Yes, I cook a lot, but this was professionally guided. This felt like the farmer feels when he pulls a radish from the ground that he himself had pushed down into the earth as a seed. The secret happy dance that he did in the field when no one was watching to make the radish grow was going on in my head right now as I stirred my soup's base.  

Normally I would have added stock by now. But Chris told me to relax; let the onions soften completely. They aren't Levis being washed over and over to help ease the stiffness; onions don't get softer from boiling in stock. It was hard to wait that seven or eight minutes. Had Chris not been watching, and holding a knife, I'd have prematurely ejaculated the stock in the pot.

When the time was right, she had me grab a strainer. I started to protest, but she held a finger to my quivering lips, ssshhhh. She eased it on the top of the stock pot, and pushed it down, allowing stock to fill the mesh void as it submerged. Et voila, we had perfectly strained, ready-to-add stock without lifting the heavy pot and soiling bowls or more pots.


Maybe this was learned in her chef's training, or necessity had borne the invention, because the dishwasher has called in sick that night at the school. I heard mumblings of we students getting a bonus "dishwashing experience at no extra charge." Not gonna be me; wearing their used apron was my limit.

I learned a lot from this class, and Chris. As my bounty of chopped ingredients neared the end of their journey to soup, I tasted it. I had asked Chris when to add salt, and she advised after each ingredient is added. A pinch, she taught me, is 1/16 of teaspoon, so you have sixteen pinches before even a teaspoon is reached. She stressed the importance of a flavorful soup base and told us that woodsy herbs like rosemary and thyme can be sauteed with the savory trilogy of onions, carrots and celery to enhance that.



My soup was beautiful. The kale stayed bright green the entire time. Although it needed salt, I held off. Parmesan cheese finished the dish, and Bob has taught me that the cheese adds salt. I sprinkled the cheese, a little basil, stirred, and sat there all alone with my thoughts and soup. Who knew what the others were thinking about their lesson, but I was content.
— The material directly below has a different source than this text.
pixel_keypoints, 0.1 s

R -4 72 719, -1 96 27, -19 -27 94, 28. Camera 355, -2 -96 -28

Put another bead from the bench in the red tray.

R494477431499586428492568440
Knife skills 101 is under my belt. Advanced Skills Class is in my sight, where Chris says we get to de-bone a chicken and threaten old people. At least I think that's what she said; she started talking class dates and class sizes and the next thing I knew I was walking down the hall, rubbing my sore finger, digesting my night and my soup. I happed upon this mall Easter Bunny waiting for poseurs. He had a fan on him, trying not to melt from the heat. 


For once I can tell exactly what someone else was truly thinking. We both were imagining him naked.

2 comments:

  1. GCW had his perfect window of opportunity to test his vegetable castrating skills on a lovely minestrone when he returned to Fort Lauderdale and visited a sick friend...who wouldn't have been sick if she hadn't carried coats back and for to DC like they were a tube of lipstick.
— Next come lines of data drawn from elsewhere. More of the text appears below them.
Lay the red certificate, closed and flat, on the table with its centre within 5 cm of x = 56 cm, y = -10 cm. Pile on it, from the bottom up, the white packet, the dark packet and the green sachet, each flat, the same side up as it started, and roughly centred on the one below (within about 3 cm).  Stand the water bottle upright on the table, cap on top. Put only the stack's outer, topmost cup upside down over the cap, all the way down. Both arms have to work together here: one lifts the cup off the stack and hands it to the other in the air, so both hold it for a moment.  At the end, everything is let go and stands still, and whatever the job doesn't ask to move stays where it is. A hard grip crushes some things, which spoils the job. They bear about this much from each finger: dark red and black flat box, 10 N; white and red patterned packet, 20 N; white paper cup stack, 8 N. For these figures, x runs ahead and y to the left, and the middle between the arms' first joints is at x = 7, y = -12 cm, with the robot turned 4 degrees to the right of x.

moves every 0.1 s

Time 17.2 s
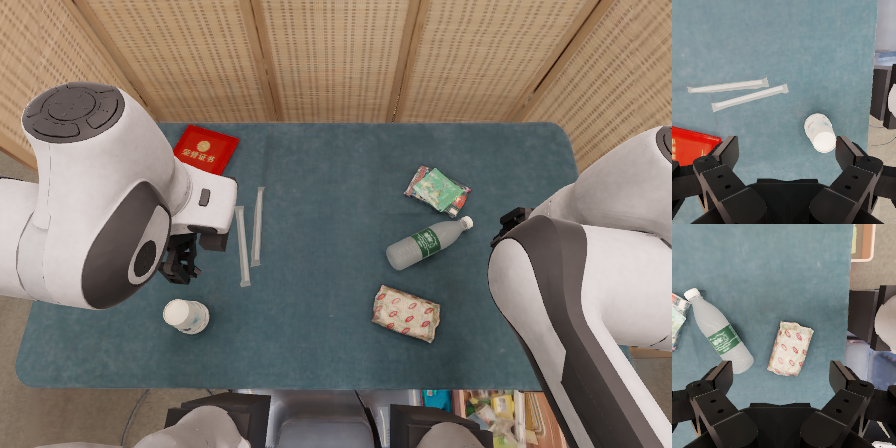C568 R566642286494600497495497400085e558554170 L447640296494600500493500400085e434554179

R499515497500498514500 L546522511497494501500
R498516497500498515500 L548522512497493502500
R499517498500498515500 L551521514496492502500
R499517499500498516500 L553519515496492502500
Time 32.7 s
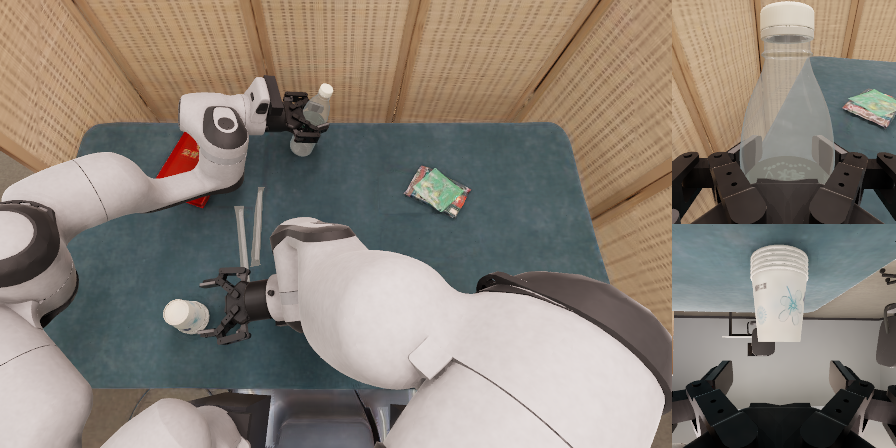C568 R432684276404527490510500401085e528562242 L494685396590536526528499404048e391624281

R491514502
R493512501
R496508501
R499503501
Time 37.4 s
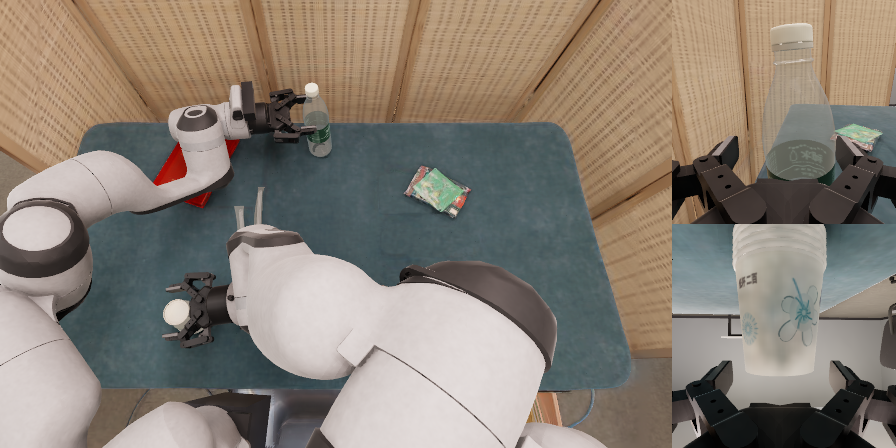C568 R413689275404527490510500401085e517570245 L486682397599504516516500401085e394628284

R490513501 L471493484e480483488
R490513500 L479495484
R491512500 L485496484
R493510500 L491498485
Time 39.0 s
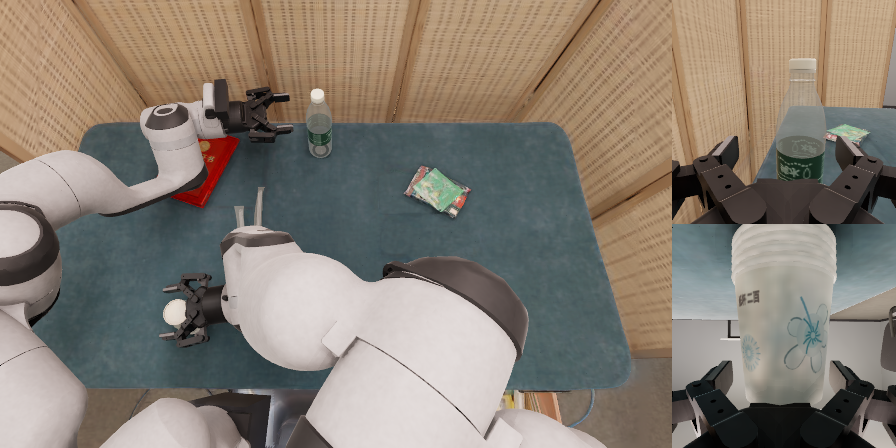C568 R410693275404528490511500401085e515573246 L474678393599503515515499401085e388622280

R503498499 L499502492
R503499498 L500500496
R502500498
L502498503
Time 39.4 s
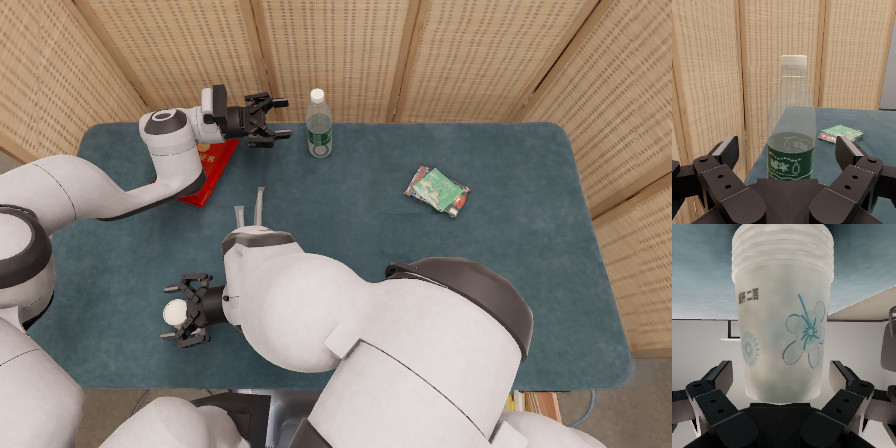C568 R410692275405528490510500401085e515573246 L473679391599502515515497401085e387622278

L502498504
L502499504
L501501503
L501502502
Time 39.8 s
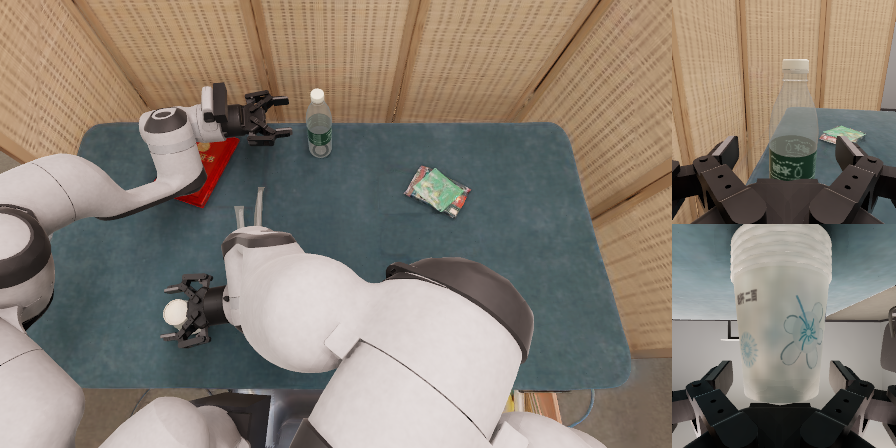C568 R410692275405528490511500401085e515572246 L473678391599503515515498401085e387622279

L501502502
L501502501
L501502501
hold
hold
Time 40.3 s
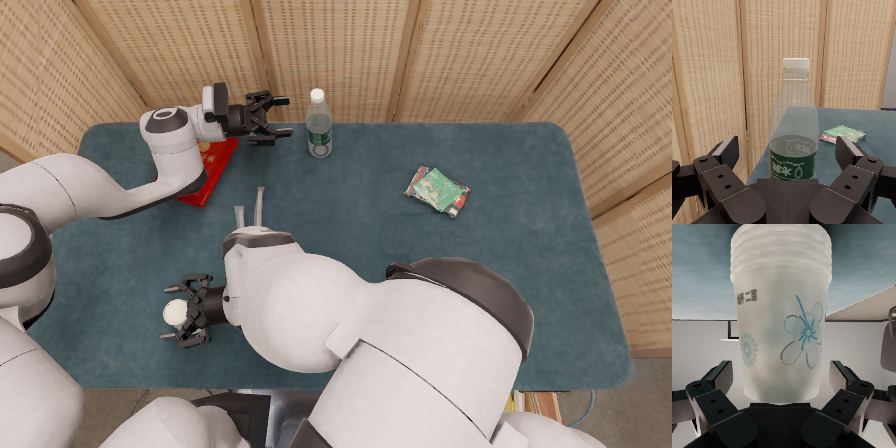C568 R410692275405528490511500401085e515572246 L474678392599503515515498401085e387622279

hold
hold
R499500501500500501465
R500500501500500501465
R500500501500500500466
    The soup was a treasure,delish,just enough of a spicy touch to clear the head...and had to finish the dish..after all I had to get the bowl back.

    ReplyDelete
  2. Gregory,
    Lots of good info there, particularly about getting the panties off virgins. Some information comes at exactly the right time in life and some comes too late. Where were you when i needed you?
    Anyway, thanks for all the good information and to all the virgins out there, thanks for nothing.